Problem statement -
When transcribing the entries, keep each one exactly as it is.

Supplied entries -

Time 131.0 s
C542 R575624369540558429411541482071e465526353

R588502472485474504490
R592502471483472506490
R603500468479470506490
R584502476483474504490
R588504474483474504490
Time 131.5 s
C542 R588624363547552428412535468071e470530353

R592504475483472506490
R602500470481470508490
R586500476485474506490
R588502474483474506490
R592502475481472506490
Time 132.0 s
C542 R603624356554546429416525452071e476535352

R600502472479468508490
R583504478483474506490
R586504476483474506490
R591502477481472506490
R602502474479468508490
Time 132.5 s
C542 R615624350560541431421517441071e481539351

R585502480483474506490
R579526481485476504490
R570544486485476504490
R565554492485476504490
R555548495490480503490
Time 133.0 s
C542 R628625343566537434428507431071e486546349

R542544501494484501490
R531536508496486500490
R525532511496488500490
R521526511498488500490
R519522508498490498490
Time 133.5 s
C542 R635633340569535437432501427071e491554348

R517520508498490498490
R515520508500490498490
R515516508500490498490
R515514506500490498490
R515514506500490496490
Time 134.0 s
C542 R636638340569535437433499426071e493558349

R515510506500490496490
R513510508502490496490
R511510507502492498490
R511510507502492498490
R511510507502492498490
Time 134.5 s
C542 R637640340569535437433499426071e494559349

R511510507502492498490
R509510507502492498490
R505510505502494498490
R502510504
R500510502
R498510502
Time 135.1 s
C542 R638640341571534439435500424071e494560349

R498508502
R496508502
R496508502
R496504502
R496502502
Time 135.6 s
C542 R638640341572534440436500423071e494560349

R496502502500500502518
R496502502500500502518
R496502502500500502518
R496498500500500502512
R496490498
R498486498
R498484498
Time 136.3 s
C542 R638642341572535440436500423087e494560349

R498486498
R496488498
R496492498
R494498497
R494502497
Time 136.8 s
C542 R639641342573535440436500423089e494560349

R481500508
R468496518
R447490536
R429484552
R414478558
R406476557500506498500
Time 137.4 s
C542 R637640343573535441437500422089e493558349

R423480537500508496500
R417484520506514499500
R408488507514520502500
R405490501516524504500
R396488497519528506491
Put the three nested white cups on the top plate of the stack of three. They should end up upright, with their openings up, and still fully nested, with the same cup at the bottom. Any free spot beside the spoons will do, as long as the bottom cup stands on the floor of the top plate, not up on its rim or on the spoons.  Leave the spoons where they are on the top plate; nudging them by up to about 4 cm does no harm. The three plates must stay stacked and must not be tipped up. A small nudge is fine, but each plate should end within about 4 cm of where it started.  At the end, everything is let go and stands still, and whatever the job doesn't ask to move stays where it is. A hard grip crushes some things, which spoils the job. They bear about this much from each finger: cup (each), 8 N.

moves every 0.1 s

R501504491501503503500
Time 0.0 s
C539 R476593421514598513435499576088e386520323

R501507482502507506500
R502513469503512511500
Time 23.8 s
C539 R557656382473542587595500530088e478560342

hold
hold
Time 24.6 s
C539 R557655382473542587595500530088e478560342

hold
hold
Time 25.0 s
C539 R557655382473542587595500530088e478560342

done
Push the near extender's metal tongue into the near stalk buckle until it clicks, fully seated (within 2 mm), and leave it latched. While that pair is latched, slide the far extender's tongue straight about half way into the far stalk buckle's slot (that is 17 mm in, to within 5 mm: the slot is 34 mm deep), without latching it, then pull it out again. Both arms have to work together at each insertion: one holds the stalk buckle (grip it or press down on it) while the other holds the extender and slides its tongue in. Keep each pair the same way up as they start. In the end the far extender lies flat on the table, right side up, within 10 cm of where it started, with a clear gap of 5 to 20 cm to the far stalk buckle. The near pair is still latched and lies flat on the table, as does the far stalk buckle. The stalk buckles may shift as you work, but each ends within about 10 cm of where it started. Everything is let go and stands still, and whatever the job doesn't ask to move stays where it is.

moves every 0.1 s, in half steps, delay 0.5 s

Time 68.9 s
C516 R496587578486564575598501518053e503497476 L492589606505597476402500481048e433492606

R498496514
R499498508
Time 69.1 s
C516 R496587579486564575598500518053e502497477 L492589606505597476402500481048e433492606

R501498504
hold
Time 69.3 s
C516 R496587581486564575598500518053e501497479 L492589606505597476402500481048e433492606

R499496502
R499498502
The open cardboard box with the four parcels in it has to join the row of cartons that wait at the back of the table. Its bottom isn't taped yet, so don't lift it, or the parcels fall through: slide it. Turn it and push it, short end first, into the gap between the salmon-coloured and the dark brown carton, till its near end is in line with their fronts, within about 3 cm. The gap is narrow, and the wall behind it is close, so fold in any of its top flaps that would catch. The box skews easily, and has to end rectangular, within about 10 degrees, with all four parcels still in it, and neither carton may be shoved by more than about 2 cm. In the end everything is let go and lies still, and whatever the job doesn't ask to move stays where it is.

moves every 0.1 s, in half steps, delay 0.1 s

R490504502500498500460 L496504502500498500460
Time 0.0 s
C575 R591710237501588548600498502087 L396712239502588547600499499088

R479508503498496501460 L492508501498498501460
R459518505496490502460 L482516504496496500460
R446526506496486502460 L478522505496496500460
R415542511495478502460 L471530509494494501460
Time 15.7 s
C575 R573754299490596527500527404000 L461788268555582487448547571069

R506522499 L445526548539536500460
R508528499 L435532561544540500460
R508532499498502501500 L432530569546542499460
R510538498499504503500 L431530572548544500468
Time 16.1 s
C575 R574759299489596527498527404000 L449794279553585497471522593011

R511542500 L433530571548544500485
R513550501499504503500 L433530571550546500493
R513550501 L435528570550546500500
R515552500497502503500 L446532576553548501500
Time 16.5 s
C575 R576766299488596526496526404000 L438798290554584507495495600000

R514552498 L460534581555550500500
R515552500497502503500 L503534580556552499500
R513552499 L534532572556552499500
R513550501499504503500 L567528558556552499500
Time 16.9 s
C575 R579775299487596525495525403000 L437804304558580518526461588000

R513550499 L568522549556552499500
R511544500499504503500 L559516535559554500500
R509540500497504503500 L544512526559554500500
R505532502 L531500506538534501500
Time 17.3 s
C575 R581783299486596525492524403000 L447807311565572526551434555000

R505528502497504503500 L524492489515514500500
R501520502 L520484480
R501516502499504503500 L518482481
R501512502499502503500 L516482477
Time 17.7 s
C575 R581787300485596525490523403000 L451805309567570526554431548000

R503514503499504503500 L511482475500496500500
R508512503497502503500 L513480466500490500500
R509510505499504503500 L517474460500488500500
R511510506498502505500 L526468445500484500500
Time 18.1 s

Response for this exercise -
Time 131.0 s
C542 R575624369540558429411541482071e465526353

R588502472485474504490
R592502471483472506490
R603500468479470506490
R584502476483474504490
R588504474483474504490
Time 131.5 s
C542 R588624363547552428412535468071e470530353

R592504475483472506490
R602500470481470508490
R586500476485474506490
R588502474483474506490
R592502475481472506490
Time 132.0 s
C542 R603624356554546429416525452071e476535352

R600502472479468508490
R583504478483474506490
R586504476483474506490
R591502477481472506490
R602502474479468508490
Time 132.5 s
C542 R615624350560541431421517441071e481539351

R585502480483474506490
R579526481485476504490
R570544486485476504490
R565554492485476504490
R555548495490480503490
Time 133.0 s
C542 R628625343566537434428507431071e486546349

R542544501494484501490
R531536508496486500490
R525532511496488500490
R521526511498488500490
R519522508498490498490
Time 133.5 s
C542 R635633340569535437432501427071e491554348

R517520508498490498490
R515520508500490498490
R515516508500490498490
R515514506500490498490
R515514506500490496490
Time 134.0 s
C542 R636638340569535437433499426071e493558349

R515510506500490496490
R513510508502490496490
R511510507502492498490
R511510507502492498490
R511510507502492498490
Time 134.5 s
C542 R637640340569535437433499426071e494559349

R511510507502492498490
R509510507502492498490
R505510505502494498490
R502510504
R500510502
R498510502
Time 135.1 s
C542 R638640341571534439435500424071e494560349

R498508502
R496508502
R496508502
R496504502
R496502502
Time 135.6 s
C542 R638640341572534440436500423071e494560349

R496502502500500502518
R496502502500500502518
R496502502500500502518
R496498500500500502512
R496490498
R498486498
R498484498
Time 136.3 s
C542 R638642341572535440436500423087e494560349

R498486498
R496488498
R496492498
R494498497
R494502497
Time 136.8 s
C542 R639641342573535440436500423089e494560349

R481500508
R468496518
R447490536
R429484552
R414478558
R406476557500506498500
Time 137.4 s
C542 R637640343573535441437500422089e493558349

R423480537500508496500
R417484520506514499500
R408488507514520502500
R405490501516524504500
R396488497519528506491
Put the three nested white cups on the top plate of the stack of three. They should end up upright, with their openings up, and still fully nested, with the same cup at the bottom. Any free spot beside the spoons will do, as long as the bottom cup stands on the floor of the top plate, not up on its rim or on the spoons.  Leave the spoons where they are on the top plate; nudging them by up to about 4 cm does no harm. The three plates must stay stacked and must not be tipped up. A small nudge is fine, but each plate should end within about 4 cm of where it started.  At the end, everything is let go and stands still, and whatever the job doesn't ask to move stays where it is. A hard grip crushes some things, which spoils the job. They bear about this much from each finger: cup (each), 8 N.

moves every 0.1 s

R501504491501503503500
Time 0.0 s
C539 R476593421514598513435499576088e386520323

R501507482502507506500
R502513469503512511500
Time 23.8 s
C539 R557656382473542587595500530088e478560342

hold
hold
Time 24.6 s
C539 R557655382473542587595500530088e478560342

hold
hold
Time 25.0 s
C539 R557655382473542587595500530088e478560342

done
Push the near extender's metal tongue into the near stalk buckle until it clicks, fully seated (within 2 mm), and leave it latched. While that pair is latched, slide the far extender's tongue straight about half way into the far stalk buckle's slot (that is 17 mm in, to within 5 mm: the slot is 34 mm deep), without latching it, then pull it out again. Both arms have to work together at each insertion: one holds the stalk buckle (grip it or press down on it) while the other holds the extender and slides its tongue in. Keep each pair the same way up as they start. In the end the far extender lies flat on the table, right side up, within 10 cm of where it started, with a clear gap of 5 to 20 cm to the far stalk buckle. The near pair is still latched and lies flat on the table, as does the far stalk buckle. The stalk buckles may shift as you work, but each ends within about 10 cm of where it started. Everything is let go and stands still, and whatever the job doesn't ask to move stays where it is.

moves every 0.1 s, in half steps, delay 0.5 s

Time 68.9 s
C516 R496587578486564575598501518053e503497476 L492589606505597476402500481048e433492606

R498496514
R499498508
Time 69.1 s
C516 R496587579486564575598500518053e502497477 L492589606505597476402500481048e433492606

R501498504
hold
Time 69.3 s
C516 R496587581486564575598500518053e501497479 L492589606505597476402500481048e433492606

R499496502
R499498502
The open cardboard box with the four parcels in it has to join the row of cartons that wait at the back of the table. Its bottom isn't taped yet, so don't lift it, or the parcels fall through: slide it. Turn it and push it, short end first, into the gap between the salmon-coloured and the dark brown carton, till its near end is in line with their fronts, within about 3 cm. The gap is narrow, and the wall behind it is close, so fold in any of its top flaps that would catch. The box skews easily, and has to end rectangular, within about 10 degrees, with all four parcels still in it, and neither carton may be shoved by more than about 2 cm. In the end everything is let go and lies still, and whatever the job doesn't ask to move stays where it is.

moves every 0.1 s, in half steps, delay 0.1 s

R490504502500498500460 L496504502500498500460
Time 0.0 s
C575 R591710237501588548600498502087 L396712239502588547600499499088

R479508503498496501460 L492508501498498501460
R459518505496490502460 L482516504496496500460
R446526506496486502460 L478522505496496500460
R415542511495478502460 L471530509494494501460
Time 15.7 s
C575 R573754299490596527500527404000 L461788268555582487448547571069

R506522499 L445526548539536500460
R508528499 L435532561544540500460
R508532499498502501500 L432530569546542499460
R510538498499504503500 L431530572548544500468
Time 16.1 s
C575 R574759299489596527498527404000 L449794279553585497471522593011

R511542500 L433530571548544500485
R513550501499504503500 L433530571550546500493
R513550501 L435528570550546500500
R515552500497502503500 L446532576553548501500
Time 16.5 s
C575 R576766299488596526496526404000 L438798290554584507495495600000

R514552498 L460534581555550500500
R515552500497502503500 L503534580556552499500
R513552499 L534532572556552499500
R513550501499504503500 L567528558556552499500
Time 16.9 s
C575 R579775299487596525495525403000 L437804304558580518526461588000

R513550499 L568522549556552499500
R511544500499504503500 L559516535559554500500
R509540500497504503500 L544512526559554500500
R505532502 L531500506538534501500
Time 17.3 s
C575 R581783299486596525492524403000 L447807311565572526551434555000

R505528502497504503500 L524492489515514500500
R501520502 L520484480
R501516502499504503500 L518482481
R501512502499502503500 L516482477
Time 17.7 s
C575 R581787300485596525490523403000 L451805309567570526554431548000

R503514503499504503500 L511482475500496500500
R508512503497502503500 L513480466500490500500
R509510505499504503500 L517474460500488500500
R511510506498502505500 L526468445500484500500
Time 18.1 s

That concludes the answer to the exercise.